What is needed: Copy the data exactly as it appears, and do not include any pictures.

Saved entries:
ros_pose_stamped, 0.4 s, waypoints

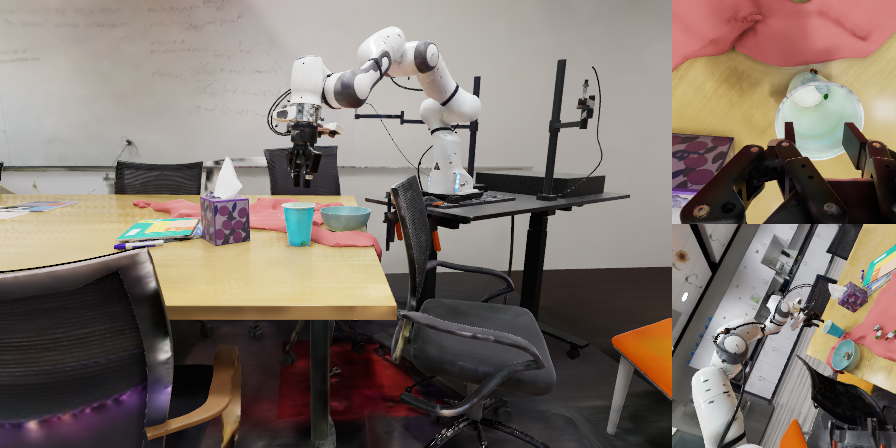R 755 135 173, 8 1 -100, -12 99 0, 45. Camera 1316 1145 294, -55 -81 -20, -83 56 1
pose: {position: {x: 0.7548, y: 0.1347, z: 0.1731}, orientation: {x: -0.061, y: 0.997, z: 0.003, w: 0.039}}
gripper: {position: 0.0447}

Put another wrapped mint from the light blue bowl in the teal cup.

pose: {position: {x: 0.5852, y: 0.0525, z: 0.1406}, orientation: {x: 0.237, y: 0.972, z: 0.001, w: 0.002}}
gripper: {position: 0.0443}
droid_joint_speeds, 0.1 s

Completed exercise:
ros_pose_stamped, 0.4 s, waypoints

R 755 135 173, 8 1 -100, -12 99 0, 45. Camera 1316 1145 294, -55 -81 -20, -83 56 1
pose: {position: {x: 0.7548, y: 0.1347, z: 0.1731}, orientation: {x: -0.061, y: 0.997, z: 0.003, w: 0.039}}
gripper: {position: 0.0447}

Put another wrapped mint from the light blue bowl in the teal cup.

pose: {position: {x: 0.5852, y: 0.0525, z: 0.1406}, orientation: {x: 0.237, y: 0.972, z: 0.001, w: 0.002}}
gripper: {position: 0.0443}
droid_joint_speeds, 0.1 s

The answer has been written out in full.